No Reino Unido, 57% da população acessa a internet; na Alemanha, 39%; na Itália, 33%; e na França, 28%. A penetração das tecnologias digitais na Europa, além de estender os horizontes de mais de 190 milhões de cidadãos, vem contribuindo para a redução de diversos desníveis sociais, em cada país.

Não se trata portanto de exagerada tecnofilia, nem por parte dos americanos nem dos europeus, mas de resultados efetivos na produtividade, renda e cidadania Å esta última fundamental, tendo em vista que as inovações tecnológicas permitem uma maior participação do cidadão nos aspectos sociais, econômicos e políticos de sua comunidade.

No Brasil, o governo FHC – apesar dos incontestáveis avanços sociais que proporcionou – concluiu o mandato com apenas 6% dos municípios dispondo de infra-estrutura local para a internet, refletindo uma política neoliberal que foi nefasta para o desenvolvimento e a penetração de novas tecnologias no país. Do total da população brasileira, não mais do que 11% possui um computador, sendo que cerca de 14 milhões de brasileiros se conectam à internet, o que representa apenas 8% da população. Dessa pequena parcela, 16% pertencem à classe C e somente 4% à classe D.

Além disso, atualmente cerca de 90% dos internautas brasileiros acessam a rede através de conexão discada, ou seja, por meio de linha telefônica convencional. O usuário se conecta ao seu provedor de acesso e paga à operadora de telefonia de acordo com o tempo de conexão, da mesma forma que uma ligação local, caso o provedor esteja na mesma cidade, ou ligação interurbana, caso o provedor esteja em outra cidade.

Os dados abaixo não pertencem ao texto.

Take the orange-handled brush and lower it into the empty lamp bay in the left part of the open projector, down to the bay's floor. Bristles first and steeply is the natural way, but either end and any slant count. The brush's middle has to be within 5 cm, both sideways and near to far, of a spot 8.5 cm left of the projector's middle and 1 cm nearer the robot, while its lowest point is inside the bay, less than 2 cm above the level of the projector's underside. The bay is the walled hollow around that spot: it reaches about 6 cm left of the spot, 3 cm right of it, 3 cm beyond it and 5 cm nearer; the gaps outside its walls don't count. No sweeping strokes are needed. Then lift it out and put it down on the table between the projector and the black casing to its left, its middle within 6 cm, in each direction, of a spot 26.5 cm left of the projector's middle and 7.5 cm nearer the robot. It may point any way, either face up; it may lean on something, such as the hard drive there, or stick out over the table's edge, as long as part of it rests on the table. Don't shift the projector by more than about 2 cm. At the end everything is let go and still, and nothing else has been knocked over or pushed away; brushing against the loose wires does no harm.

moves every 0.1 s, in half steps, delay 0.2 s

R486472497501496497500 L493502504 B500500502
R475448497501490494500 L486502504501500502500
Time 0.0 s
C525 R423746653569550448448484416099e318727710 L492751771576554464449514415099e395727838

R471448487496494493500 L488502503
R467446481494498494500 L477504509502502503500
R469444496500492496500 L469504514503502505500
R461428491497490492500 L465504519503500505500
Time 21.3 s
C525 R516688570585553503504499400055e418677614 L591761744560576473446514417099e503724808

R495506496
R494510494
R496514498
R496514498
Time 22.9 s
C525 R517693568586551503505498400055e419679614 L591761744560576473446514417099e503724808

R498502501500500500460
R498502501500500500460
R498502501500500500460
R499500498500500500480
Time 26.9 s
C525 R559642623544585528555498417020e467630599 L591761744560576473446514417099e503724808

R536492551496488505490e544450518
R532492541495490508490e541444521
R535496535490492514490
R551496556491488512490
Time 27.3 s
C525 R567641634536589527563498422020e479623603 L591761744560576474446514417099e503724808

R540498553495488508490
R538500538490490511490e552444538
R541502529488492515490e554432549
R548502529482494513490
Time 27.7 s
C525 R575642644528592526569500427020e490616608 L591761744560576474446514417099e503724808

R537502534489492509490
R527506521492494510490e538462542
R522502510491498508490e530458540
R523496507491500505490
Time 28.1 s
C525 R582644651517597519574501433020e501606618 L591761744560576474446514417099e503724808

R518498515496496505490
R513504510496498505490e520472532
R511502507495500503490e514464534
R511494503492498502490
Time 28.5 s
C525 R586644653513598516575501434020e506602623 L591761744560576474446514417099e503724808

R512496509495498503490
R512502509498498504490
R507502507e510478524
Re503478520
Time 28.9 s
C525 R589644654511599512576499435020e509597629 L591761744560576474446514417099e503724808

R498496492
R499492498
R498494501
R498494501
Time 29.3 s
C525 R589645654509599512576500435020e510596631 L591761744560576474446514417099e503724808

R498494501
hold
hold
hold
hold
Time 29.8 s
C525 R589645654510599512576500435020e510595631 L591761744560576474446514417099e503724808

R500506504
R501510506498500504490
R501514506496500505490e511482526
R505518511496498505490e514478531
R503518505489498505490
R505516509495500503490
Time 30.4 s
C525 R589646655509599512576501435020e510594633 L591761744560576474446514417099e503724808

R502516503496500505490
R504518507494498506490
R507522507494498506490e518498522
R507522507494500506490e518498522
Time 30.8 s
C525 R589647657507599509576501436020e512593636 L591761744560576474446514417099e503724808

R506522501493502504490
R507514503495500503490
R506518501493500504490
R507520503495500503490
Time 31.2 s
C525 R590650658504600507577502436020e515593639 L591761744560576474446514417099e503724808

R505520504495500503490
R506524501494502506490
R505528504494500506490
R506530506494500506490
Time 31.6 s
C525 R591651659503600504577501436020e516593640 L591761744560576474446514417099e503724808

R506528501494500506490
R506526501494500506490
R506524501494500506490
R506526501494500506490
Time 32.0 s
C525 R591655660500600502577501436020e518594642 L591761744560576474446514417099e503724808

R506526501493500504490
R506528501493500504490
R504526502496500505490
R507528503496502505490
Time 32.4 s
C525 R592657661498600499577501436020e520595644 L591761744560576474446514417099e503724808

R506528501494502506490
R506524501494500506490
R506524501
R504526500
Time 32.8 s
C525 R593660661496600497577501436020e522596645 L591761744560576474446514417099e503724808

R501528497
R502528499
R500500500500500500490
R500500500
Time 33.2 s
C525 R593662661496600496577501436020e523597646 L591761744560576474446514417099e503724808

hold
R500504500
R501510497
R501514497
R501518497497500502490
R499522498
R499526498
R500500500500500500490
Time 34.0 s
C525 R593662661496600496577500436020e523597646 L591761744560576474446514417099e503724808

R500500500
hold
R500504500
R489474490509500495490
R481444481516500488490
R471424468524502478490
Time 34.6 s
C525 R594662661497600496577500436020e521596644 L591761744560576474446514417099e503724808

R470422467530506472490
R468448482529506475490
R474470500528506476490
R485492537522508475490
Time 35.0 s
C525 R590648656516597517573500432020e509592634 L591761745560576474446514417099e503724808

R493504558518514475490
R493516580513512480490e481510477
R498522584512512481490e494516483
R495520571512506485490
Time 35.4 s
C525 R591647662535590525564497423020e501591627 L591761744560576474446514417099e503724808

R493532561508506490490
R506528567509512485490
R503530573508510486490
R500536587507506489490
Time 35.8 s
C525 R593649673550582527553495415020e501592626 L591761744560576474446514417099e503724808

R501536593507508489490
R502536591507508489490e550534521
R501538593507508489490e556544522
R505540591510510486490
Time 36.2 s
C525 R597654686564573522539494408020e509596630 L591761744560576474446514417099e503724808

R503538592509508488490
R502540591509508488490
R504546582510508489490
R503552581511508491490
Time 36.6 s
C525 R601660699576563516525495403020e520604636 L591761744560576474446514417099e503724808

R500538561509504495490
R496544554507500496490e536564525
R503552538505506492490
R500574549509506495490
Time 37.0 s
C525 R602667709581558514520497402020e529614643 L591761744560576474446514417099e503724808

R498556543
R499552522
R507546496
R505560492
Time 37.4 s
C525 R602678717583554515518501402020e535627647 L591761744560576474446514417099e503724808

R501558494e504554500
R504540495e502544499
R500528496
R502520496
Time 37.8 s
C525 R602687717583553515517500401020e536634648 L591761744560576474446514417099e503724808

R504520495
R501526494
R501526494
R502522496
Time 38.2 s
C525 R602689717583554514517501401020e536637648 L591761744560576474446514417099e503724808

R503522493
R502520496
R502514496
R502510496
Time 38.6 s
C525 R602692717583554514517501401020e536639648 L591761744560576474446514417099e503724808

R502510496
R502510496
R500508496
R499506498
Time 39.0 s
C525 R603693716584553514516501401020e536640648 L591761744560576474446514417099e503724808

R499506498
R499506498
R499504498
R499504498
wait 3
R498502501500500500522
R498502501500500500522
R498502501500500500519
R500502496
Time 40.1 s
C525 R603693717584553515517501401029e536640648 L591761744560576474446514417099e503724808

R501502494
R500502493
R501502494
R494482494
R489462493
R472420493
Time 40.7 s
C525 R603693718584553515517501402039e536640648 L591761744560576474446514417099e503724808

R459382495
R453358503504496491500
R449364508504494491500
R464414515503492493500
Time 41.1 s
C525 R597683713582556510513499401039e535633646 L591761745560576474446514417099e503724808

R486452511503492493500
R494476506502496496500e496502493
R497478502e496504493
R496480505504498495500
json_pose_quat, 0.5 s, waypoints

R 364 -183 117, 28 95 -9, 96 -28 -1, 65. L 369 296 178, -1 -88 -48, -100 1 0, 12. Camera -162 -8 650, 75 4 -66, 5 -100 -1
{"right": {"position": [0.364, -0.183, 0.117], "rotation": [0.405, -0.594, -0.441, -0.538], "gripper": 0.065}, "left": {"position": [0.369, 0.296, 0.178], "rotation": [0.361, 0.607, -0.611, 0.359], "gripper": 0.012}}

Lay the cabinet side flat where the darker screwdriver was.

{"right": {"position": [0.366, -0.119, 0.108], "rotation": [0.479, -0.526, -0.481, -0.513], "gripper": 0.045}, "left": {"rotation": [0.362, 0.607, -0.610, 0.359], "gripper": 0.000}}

Como apenas 6% dos municípios possuem provedor local, atingindo por volta de 56% dos usuários que utilizam conexão por linha discada, o custo telefônico estimado para um usuário que utiliza a internet durante 30h/mês é de R$ 50,00. Entretanto, como 94% do total dos municípios não possui provedor local, fazendo com que cerca de 44% dos usuários que utilizam a conexão discada façam interurbano para se conectar à internet, os usuários da grande maioria dos municípios pagam ainda mais, dependendo da tarifa cobrada no DDD. Nessa situação, o custo aproximado é de R$ 150,00 para as mesmas horas mensais de acesso.

Tais dados são perversos, pois é como se uma significativa parcela da população fosse obrigada a dirigir com o freio-de-mão puxado, tendo em vista que o amplo acesso às tecnologias digitais é, hoje, condição fundamental para o desenvolvimento dos cidadãos, pela decorrente criação de novas oportunidades de trabalho e renda, bem como pela capacitação técnica e intelectual que essas tecnologias proporcionam.

Portanto, a chamada “exclusão digital”, que limita o acesso às tecnologias digitais Å incluindo computadores, internet e celulares Å de acordo com a geografia e a posição social, econômica e cultural dos grupos populacionais, colabora para acentuar os contrastes existentes em nosso país e para agravar ainda mais os processos de exclusão social.

Desta forma, é imprescindível a implantação de uma nova política tarifária de telefonia que seja específica para o acesso à internet, com conexão ilimitada, mensalidade fixa e de valor mais adequado à realidade financeira de nossa população, de modo a favorecer a penetração das tecnologias digitais de informação e comunicação em todos os níveis e camadas da sociedade.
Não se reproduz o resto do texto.